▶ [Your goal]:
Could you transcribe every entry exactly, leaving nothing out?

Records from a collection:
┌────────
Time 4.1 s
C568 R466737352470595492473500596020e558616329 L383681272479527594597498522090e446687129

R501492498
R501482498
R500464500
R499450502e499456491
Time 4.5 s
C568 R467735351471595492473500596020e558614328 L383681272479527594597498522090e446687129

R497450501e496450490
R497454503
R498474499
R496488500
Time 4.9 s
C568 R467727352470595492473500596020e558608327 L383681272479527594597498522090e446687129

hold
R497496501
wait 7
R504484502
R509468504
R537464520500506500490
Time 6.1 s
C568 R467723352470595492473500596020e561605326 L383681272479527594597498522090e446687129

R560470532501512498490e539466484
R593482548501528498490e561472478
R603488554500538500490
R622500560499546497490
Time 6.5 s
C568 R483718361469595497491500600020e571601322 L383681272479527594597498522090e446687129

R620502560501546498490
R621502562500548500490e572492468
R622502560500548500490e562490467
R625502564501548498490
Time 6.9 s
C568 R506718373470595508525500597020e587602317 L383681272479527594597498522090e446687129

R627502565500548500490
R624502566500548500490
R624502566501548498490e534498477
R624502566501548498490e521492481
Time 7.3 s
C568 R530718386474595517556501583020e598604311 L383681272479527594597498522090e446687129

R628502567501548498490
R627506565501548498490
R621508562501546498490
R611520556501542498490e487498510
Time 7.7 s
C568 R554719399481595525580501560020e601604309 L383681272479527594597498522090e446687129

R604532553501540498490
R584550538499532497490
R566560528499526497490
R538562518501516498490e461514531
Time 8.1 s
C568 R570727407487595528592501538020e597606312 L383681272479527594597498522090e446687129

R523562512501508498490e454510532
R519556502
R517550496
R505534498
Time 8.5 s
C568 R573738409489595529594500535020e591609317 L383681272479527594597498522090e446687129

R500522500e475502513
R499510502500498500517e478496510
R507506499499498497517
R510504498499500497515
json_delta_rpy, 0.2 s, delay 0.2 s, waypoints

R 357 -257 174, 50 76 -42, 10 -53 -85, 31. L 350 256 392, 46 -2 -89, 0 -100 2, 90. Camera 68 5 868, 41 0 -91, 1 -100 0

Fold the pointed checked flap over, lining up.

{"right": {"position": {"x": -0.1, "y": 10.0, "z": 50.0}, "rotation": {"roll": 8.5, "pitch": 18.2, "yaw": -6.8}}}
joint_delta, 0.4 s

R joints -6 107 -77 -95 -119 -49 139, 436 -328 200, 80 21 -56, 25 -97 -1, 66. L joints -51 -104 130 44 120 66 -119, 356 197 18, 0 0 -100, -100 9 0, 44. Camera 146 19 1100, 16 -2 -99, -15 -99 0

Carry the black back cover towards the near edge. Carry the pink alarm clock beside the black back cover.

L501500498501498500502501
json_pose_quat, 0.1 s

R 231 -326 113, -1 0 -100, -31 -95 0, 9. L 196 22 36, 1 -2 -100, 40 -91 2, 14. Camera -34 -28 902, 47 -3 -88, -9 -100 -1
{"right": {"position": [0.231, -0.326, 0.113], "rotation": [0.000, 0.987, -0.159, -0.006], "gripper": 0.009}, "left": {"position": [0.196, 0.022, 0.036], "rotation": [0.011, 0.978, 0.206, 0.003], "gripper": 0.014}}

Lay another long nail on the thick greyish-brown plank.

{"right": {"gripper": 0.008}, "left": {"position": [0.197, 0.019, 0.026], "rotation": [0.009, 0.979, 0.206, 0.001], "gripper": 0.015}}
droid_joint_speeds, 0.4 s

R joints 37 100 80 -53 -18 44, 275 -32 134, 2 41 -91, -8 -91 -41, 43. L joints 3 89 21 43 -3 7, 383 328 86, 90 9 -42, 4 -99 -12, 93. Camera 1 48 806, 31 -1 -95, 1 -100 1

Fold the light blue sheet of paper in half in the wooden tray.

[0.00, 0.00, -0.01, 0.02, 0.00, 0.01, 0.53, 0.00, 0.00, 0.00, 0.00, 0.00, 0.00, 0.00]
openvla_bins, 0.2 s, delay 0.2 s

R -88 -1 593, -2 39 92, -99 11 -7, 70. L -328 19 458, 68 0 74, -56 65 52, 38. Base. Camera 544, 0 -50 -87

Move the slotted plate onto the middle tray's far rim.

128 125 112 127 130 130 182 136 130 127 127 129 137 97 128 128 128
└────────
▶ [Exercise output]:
Time 4.1 s
C568 R466737352470595492473500596020e558616329 L383681272479527594597498522090e446687129

R501492498
R501482498
R500464500
R499450502e499456491
Time 4.5 s
C568 R467735351471595492473500596020e558614328 L383681272479527594597498522090e446687129

R497450501e496450490
R497454503
R498474499
R496488500
Time 4.9 s
C568 R467727352470595492473500596020e558608327 L383681272479527594597498522090e446687129

hold
R497496501
wait 7
R504484502
R509468504
R537464520500506500490
Time 6.1 s
C568 R467723352470595492473500596020e561605326 L383681272479527594597498522090e446687129

R560470532501512498490e539466484
R593482548501528498490e561472478
R603488554500538500490
R622500560499546497490
Time 6.5 s
C568 R483718361469595497491500600020e571601322 L383681272479527594597498522090e446687129

R620502560501546498490
R621502562500548500490e572492468
R622502560500548500490e562490467
R625502564501548498490
Time 6.9 s
C568 R506718373470595508525500597020e587602317 L383681272479527594597498522090e446687129

R627502565500548500490
R624502566500548500490
R624502566501548498490e534498477
R624502566501548498490e521492481
Time 7.3 s
C568 R530718386474595517556501583020e598604311 L383681272479527594597498522090e446687129

R628502567501548498490
R627506565501548498490
R621508562501546498490
R611520556501542498490e487498510
Time 7.7 s
C568 R554719399481595525580501560020e601604309 L383681272479527594597498522090e446687129

R604532553501540498490
R584550538499532497490
R566560528499526497490
R538562518501516498490e461514531
Time 8.1 s
C568 R570727407487595528592501538020e597606312 L383681272479527594597498522090e446687129

R523562512501508498490e454510532
R519556502
R517550496
R505534498
Time 8.5 s
C568 R573738409489595529594500535020e591609317 L383681272479527594597498522090e446687129

R500522500e475502513
R499510502500498500517e478496510
R507506499499498497517
R510504498499500497515
json_delta_rpy, 0.2 s, delay 0.2 s, waypoints

R 357 -257 174, 50 76 -42, 10 -53 -85, 31. L 350 256 392, 46 -2 -89, 0 -100 2, 90. Camera 68 5 868, 41 0 -91, 1 -100 0

Fold the pointed checked flap over, lining up.

{"right": {"position": {"x": -0.1, "y": 10.0, "z": 50.0}, "rotation": {"roll": 8.5, "pitch": 18.2, "yaw": -6.8}}}
joint_delta, 0.4 s

R joints -6 107 -77 -95 -119 -49 139, 436 -328 200, 80 21 -56, 25 -97 -1, 66. L joints -51 -104 130 44 120 66 -119, 356 197 18, 0 0 -100, -100 9 0, 44. Camera 146 19 1100, 16 -2 -99, -15 -99 0

Carry the black back cover towards the near edge. Carry the pink alarm clock beside the black back cover.

L501500498501498500502501
json_pose_quat, 0.1 s

R 231 -326 113, -1 0 -100, -31 -95 0, 9. L 196 22 36, 1 -2 -100, 40 -91 2, 14. Camera -34 -28 902, 47 -3 -88, -9 -100 -1
{"right": {"position": [0.231, -0.326, 0.113], "rotation": [0.000, 0.987, -0.159, -0.006], "gripper": 0.009}, "left": {"position": [0.196, 0.022, 0.036], "rotation": [0.011, 0.978, 0.206, 0.003], "gripper": 0.014}}

Lay another long nail on the thick greyish-brown plank.

{"right": {"gripper": 0.008}, "left": {"position": [0.197, 0.019, 0.026], "rotation": [0.009, 0.979, 0.206, 0.001], "gripper": 0.015}}
droid_joint_speeds, 0.4 s

R joints 37 100 80 -53 -18 44, 275 -32 134, 2 41 -91, -8 -91 -41, 43. L joints 3 89 21 43 -3 7, 383 328 86, 90 9 -42, 4 -99 -12, 93. Camera 1 48 806, 31 -1 -95, 1 -100 1

Fold the light blue sheet of paper in half in the wooden tray.

[0.00, 0.00, -0.01, 0.02, 0.00, 0.01, 0.53, 0.00, 0.00, 0.00, 0.00, 0.00, 0.00, 0.00]
openvla_bins, 0.2 s, delay 0.2 s

R -88 -1 593, -2 39 92, -99 11 -7, 70. L -328 19 458, 68 0 74, -56 65 52, 38. Base. Camera 544, 0 -50 -87

Move the slotted plate onto the middle tray's far rim.

128 125 112 127 130 130 182 136 130 127 127 129 137 97 128 128 128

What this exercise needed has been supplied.